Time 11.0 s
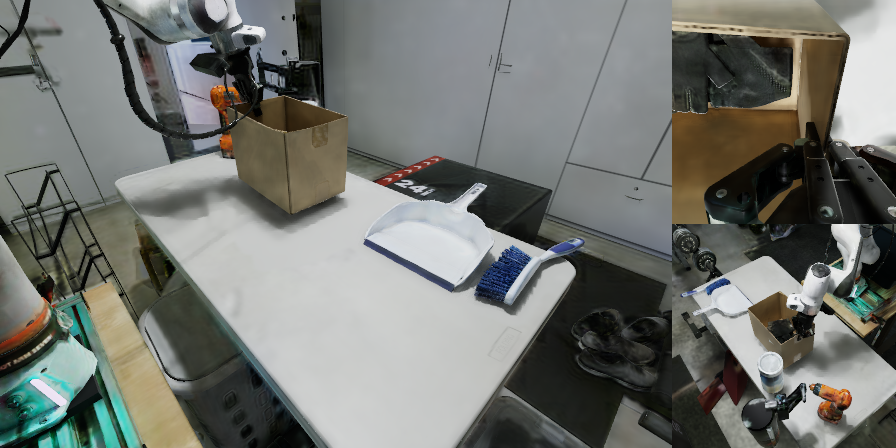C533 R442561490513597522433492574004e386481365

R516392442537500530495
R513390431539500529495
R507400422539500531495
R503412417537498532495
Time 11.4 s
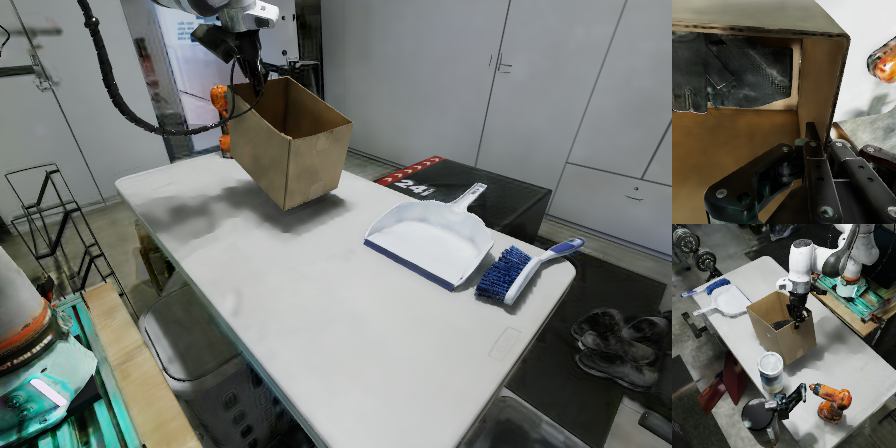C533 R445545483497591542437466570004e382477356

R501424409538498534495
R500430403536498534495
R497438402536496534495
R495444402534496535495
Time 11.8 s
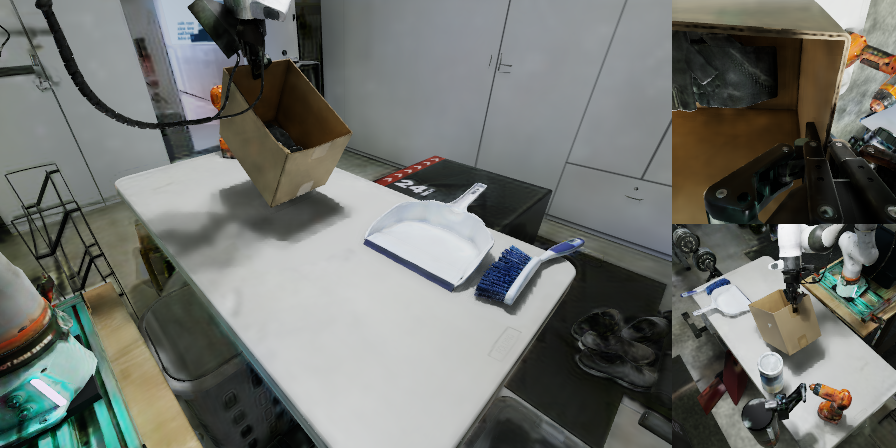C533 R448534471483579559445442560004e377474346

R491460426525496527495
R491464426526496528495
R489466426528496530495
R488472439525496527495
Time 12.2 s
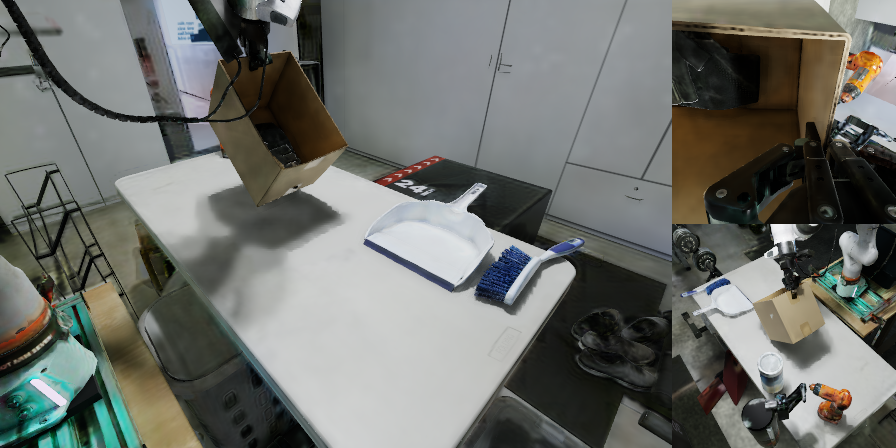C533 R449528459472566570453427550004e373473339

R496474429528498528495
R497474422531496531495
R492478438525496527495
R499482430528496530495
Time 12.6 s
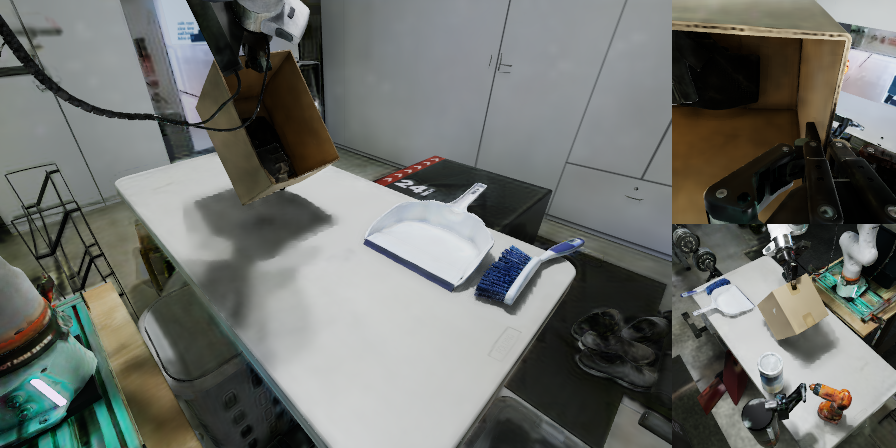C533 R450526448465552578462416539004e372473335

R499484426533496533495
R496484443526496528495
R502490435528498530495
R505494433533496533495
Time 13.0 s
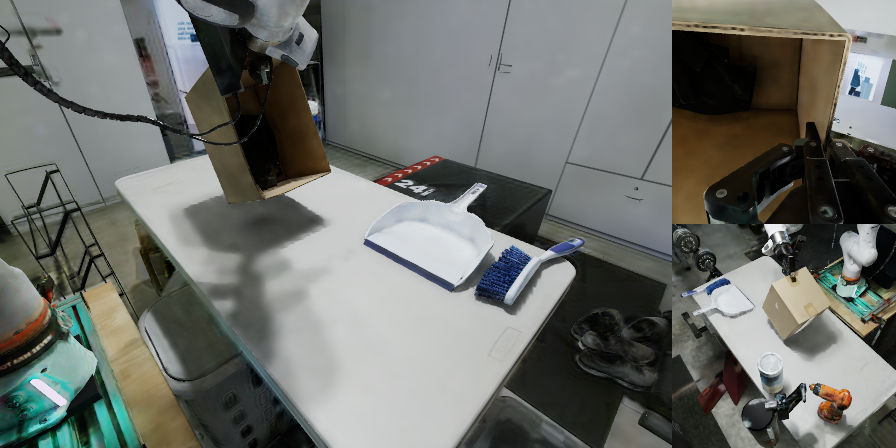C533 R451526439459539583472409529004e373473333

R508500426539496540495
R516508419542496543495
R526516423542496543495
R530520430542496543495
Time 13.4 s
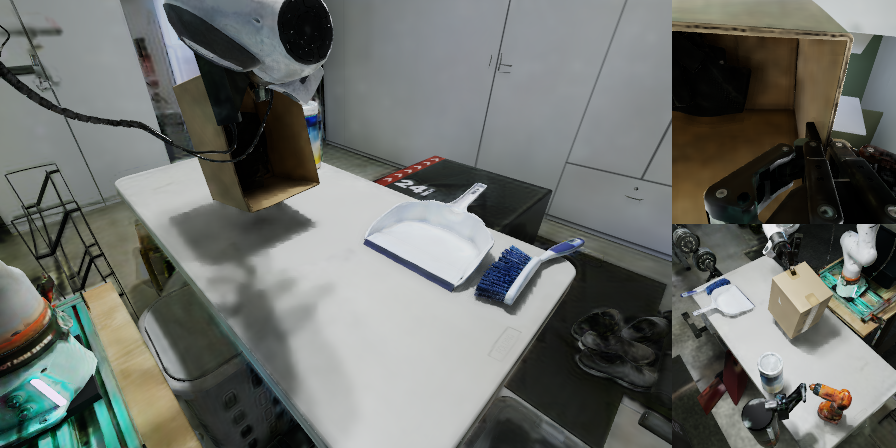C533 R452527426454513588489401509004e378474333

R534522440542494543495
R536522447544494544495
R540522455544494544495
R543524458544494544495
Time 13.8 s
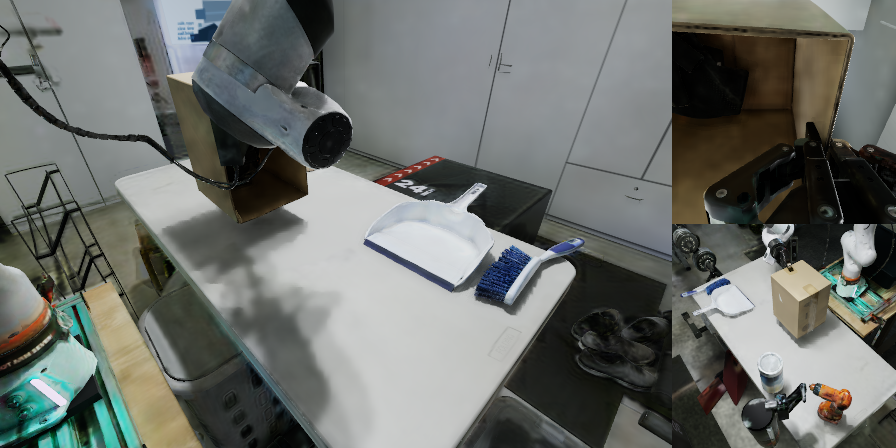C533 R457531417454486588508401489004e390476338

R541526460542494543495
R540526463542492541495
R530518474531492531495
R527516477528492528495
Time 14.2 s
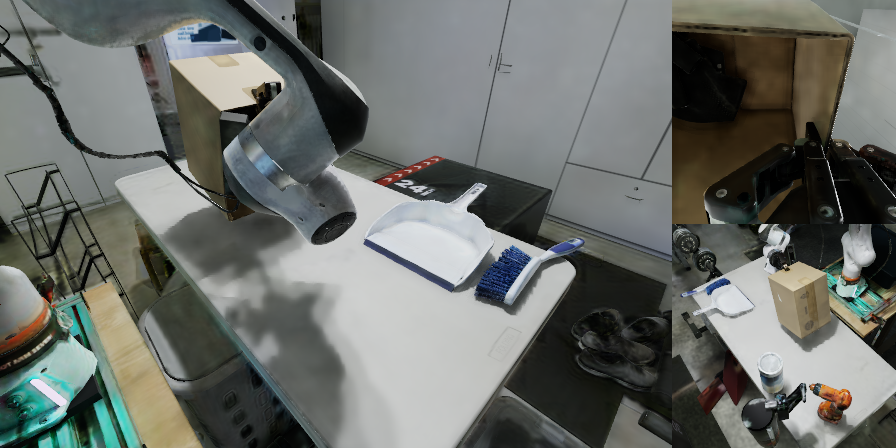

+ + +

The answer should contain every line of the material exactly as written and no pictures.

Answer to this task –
Time 11.0 s
C533 R442561490513597522433492574004e386481365

R516392442537500530495
R513390431539500529495
R507400422539500531495
R503412417537498532495
Time 11.4 s
C533 R445545483497591542437466570004e382477356

R501424409538498534495
R500430403536498534495
R497438402536496534495
R495444402534496535495
Time 11.8 s
C533 R448534471483579559445442560004e377474346

R491460426525496527495
R491464426526496528495
R489466426528496530495
R488472439525496527495
Time 12.2 s
C533 R449528459472566570453427550004e373473339

R496474429528498528495
R497474422531496531495
R492478438525496527495
R499482430528496530495
Time 12.6 s
C533 R450526448465552578462416539004e372473335

R499484426533496533495
R496484443526496528495
R502490435528498530495
R505494433533496533495
Time 13.0 s
C533 R451526439459539583472409529004e373473333

R508500426539496540495
R516508419542496543495
R526516423542496543495
R530520430542496543495
Time 13.4 s
C533 R452527426454513588489401509004e378474333

R534522440542494543495
R536522447544494544495
R540522455544494544495
R543524458544494544495
Time 13.8 s
C533 R457531417454486588508401489004e390476338

R541526460542494543495
R540526463542492541495
R530518474531492531495
R527516477528492528495
Time 14.2 s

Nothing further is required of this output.